Another caveat: OAS has a high short interest of 25%, which could create an opportunity for a nice short squeeze but also means the odds are definitely stacked against this stock.

2. Northern Oil and Gas

  • Market Cap: $257.4M
  • YTD Change: -75.4%

Northern Oil and Gas Inc. (NYSE:) has a rather unique modus operandi in that it invests in oil-producing properties, acting as a financial partner to exploration and production names. The company has more than 6,000 gross producing wells, primarily in the Bakken. It’s intriguing to know that NOG stock has actually climbed 123% since its March lows yet remains a whopping 75% below its valuation at the beginning of the year. The latest move came in early September after NOG jumped more than 15% after it announced that it had agreed to acquire its first non-operating interest in the Delaware Basin in a $12M deal. That piece of news would have hardly turned heads if the buyer was an Exxon (NYSE:) or a Chevron (NYSE:). The fact that a financially distressed company with $924.17 million in long-term debt and $72.89 million in current debt (debt-to-equity ratio of 2.7x) made such a bold move still deep in the throes of the crisis means that NOG really does believe that an oil price rebound remains firmly in the cards, in which case its latest purchase could end up being a massive bargain. Further, NOG upped its Q3 production guidance by roughly 10%.

Last, but by no means least, NOG remains hedged on the majority of its oil production through 2021 at attractive oil prices. Specifically, the company has hedged an average of 24,787 barrels of oil per day for Q4 2020 at approximately $58 per barrel and another 21,393 barrels per day in 2021 at approximately $55 per barrel.

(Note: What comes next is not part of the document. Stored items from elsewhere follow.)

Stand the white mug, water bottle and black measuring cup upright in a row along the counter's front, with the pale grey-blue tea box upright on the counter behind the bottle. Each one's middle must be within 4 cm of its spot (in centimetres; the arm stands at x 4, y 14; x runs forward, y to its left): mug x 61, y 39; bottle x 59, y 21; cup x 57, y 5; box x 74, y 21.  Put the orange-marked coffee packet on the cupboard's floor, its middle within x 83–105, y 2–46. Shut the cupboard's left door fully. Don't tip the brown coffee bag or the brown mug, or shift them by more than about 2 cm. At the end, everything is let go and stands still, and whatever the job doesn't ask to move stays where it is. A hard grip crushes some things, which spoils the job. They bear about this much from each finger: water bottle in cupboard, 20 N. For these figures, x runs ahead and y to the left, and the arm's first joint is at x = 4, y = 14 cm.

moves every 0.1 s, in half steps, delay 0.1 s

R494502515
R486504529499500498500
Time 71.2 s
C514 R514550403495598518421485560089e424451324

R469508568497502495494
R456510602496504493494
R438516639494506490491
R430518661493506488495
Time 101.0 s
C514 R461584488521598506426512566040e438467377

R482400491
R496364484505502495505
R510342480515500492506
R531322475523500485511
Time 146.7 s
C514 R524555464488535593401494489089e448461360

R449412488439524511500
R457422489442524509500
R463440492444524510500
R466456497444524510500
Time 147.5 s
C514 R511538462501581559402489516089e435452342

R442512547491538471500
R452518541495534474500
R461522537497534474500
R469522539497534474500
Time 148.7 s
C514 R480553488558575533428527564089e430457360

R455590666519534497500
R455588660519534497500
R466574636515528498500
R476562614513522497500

All these are bullish catalysts for the company.

3. Torchlight Energy Resources

  • Market Cap: $30.4M
  • YTD Change: -66.6%

Torchlight Energy (NASDAQ:) engages in the acquisition, exploration, exploitation, and/or development of oil and natural gas properties in the United States.

This Texas Wildcatter purchased a neglected oil patch in the Orogrande Basin on the cheap back in 2015. The Orogrande Basin is actually considered a pariah among E&P circles, and Torchlight set out to prove the naysayers wrong. The company plans to walk off the beaten track by employing Frac tech and believes the patch could yield as much as a billion barrels of oil–which would be a record for a small-cap.

This speculative play has definitely been worth watching.

In February, Torchlight announced that it had measured “substantial” initial potential oil and gas hydrocarbon recoveries from its recently drilled and completed Cactus (NYSE:) A35 #1H test well in west Texas’ Orogrande Basin. The news sent the shares soaring 15% in intraday trading.

Unfortunately, concerns of high cash burn and growing leverage have been weighing heavily on the stock–and Torchlight’s time could be running out.

Back in July, Torchlight was able to sell shares worth $3M in the capital markets, which it intends to use to pay down debt, in drilling obligations and general corporate purposes. However, even that door might soon close: In August, the company received an extension to meet its minimum bid requirement with NASDAQ for 180 days or until Feb 1, 2021 or risk being delisted.